If a matrix $A$ is left invertible, the equation $A\mathbf{x}=\mathbf{0}$ has unique solution $\mathbf{x}=\mathbf{0}$ . Indeed, if $B$ is a left inverse of $A$ (i.e. $BA=I$ ), and $\mathbf{x}$ satisfies

A\mathbf{x}=\mathbf{0},

then multiplying this identity by $B$ from the left we get $\mathbf{x}=\mathbf{0}$ , so the solution is unique. Therefore, the echelon form of $A$ has pivots in every column (no free variables). If the matrix $A$ is square ( $n\times n$ ), the echelon form also has pivots in every row ( $n$ pivots, and a row can have no more than 1 pivot), so the matrix is invertible.

If a matrix $A$ is right invertible, and $C$ is its right inverse ( $AC=I$ ), then for $\mathbf{x}=C\mathbf{b}$ , $\mathbf{b}\in\mathbb{F}^{n}$

A\mathbf{x}=AC\mathbf{b}=I\mathbf{b}=\mathbf{b}.

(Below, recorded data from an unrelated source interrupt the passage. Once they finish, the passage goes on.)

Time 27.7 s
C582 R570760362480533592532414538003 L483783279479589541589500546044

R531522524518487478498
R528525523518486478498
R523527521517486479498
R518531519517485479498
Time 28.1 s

Therefore, for any right side $\mathbf{b}$ the equation $A\mathbf{x}=\mathbf{b}$ has a solution $\mathbf{x}=C\mathbf{b}$ . Thus, echelon form of $A$ has a pivot in every row. If $A$ is square, it also has a pivot in every column, so $A$ is invertible. ∎

Exercises.

2.3.1.

For what value of $b$ the system

\left(\begin{array}[]{ccc}1&2&2\\ 2&4&6\\ 1&2&3\end{array}\right)\mathbf{x}=\left(\begin{array}[]{c}1\\ 4\\ b\end{array}\right)

has a solution. Find the general solution of the system for this value of $b$ .

2.3.2.

Determine, if the vectors

\left(\begin{array}[]{c}1\\ 1\\ 0\\ 0\end{array}\right),\qquad\left(\begin{array}[]{c}1\\ 0\\ 1\\ 0\end{array}\right),\qquad\left(\begin{array}[]{c}0\\ 0\\ 1\\ 1\end{array}\right),\qquad\left(\begin{array}[]{c}0\\ 1\\ 0\\ 1\end{array}\right)

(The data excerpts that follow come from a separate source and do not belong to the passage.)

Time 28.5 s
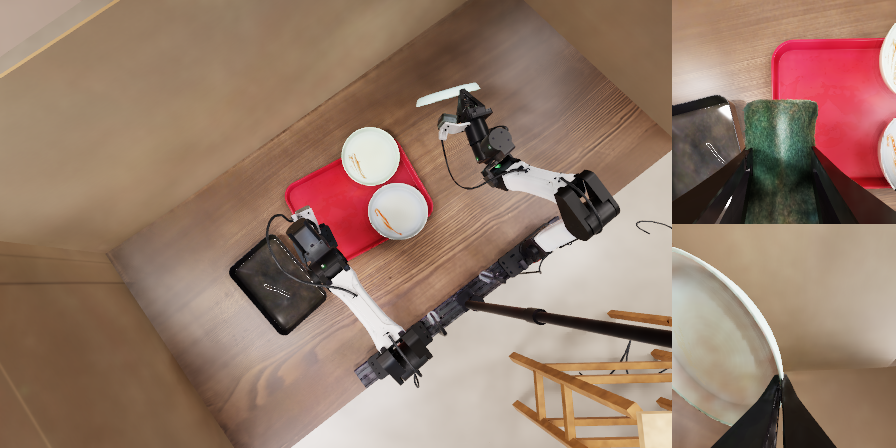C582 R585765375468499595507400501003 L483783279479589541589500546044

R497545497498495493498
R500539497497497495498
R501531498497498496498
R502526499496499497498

are linearly independent or not.

Do these four vectors span $\mathbb{R}^{4}$ ? (In other words, is it a generating system?) What about $\mathbb{C}^{4}$ ?

2.3.3.

Determine, which of the following systems of vectors are bases in $\mathbb{R}^{3}$ :

a)

$(1,2,-1)^{T}$ , $(1,0,2)^{T}$ , $(2,1,1)^{T}$ ;
b)

$(-1,3,2)^{T}$ , $(-3,1,3)^{T}$ , $(2,10,2)^{T}$ ;
c)

$(67,13,-47)^{T}$ , $(\pi,-7.84,0)^{T}$ , $(3,0,0)^{T}$ .

Which of the systems are bases in $\mathbb{C}^{3}$ ?

2.3.4.

Do the polynomials $x^{3}+2x$ , $x^{2}+x+1$ , $x^{3}+5$ generate (span) $\mathbb{P}_{3}$ ? Justify your answer.

2.3.5.

Can 5 vectors in $\mathbb{F}^{4}$ be linearly independent? Justify your answer.

2.3.6.

Prove or disprove: If the columns of a square ( $n\times n$ ) matrix $A$ are linearly independent, so are the columns of $A^{2}=AA$ .

2.3.7.

Prove or disprove: If the columns of a square ( $n\times n$ ) matrix $A$ are linearly independent, so are the rows of $A^{3}=AAA$ .

2.3.8.

Show that if the equation $A\mathbf{x}=\mathbf{0}$ has unique solution (i.e. if echelon form of $A$ has pivot in every column), then $A$ is left invertible. Hint: elementary matrices may help.
Note: It was shown in the text that if $A$ is left invertible, then the equation $A\mathbf{x}=\mathbf{0}$ has unique solution. But here you are asked to prove the converse of this statement, which was not proved.
Remark: This can be a very hard problem, for it requires deep understanding of the subject. However, when you understand what to do, the problem becomes almost trivial.

2.3.9.

Is the reduced echelon form of a matrix unique? Justify your conclusion.

Namely, suppose that by performing some row operations (not necessarily following any algorithm) we end up with a reduced echelon matrix. Do we always end up with the same matrix, or can we get different ones? Note that we are only allowed to perform row operations, the “column operations”’ are forbidden.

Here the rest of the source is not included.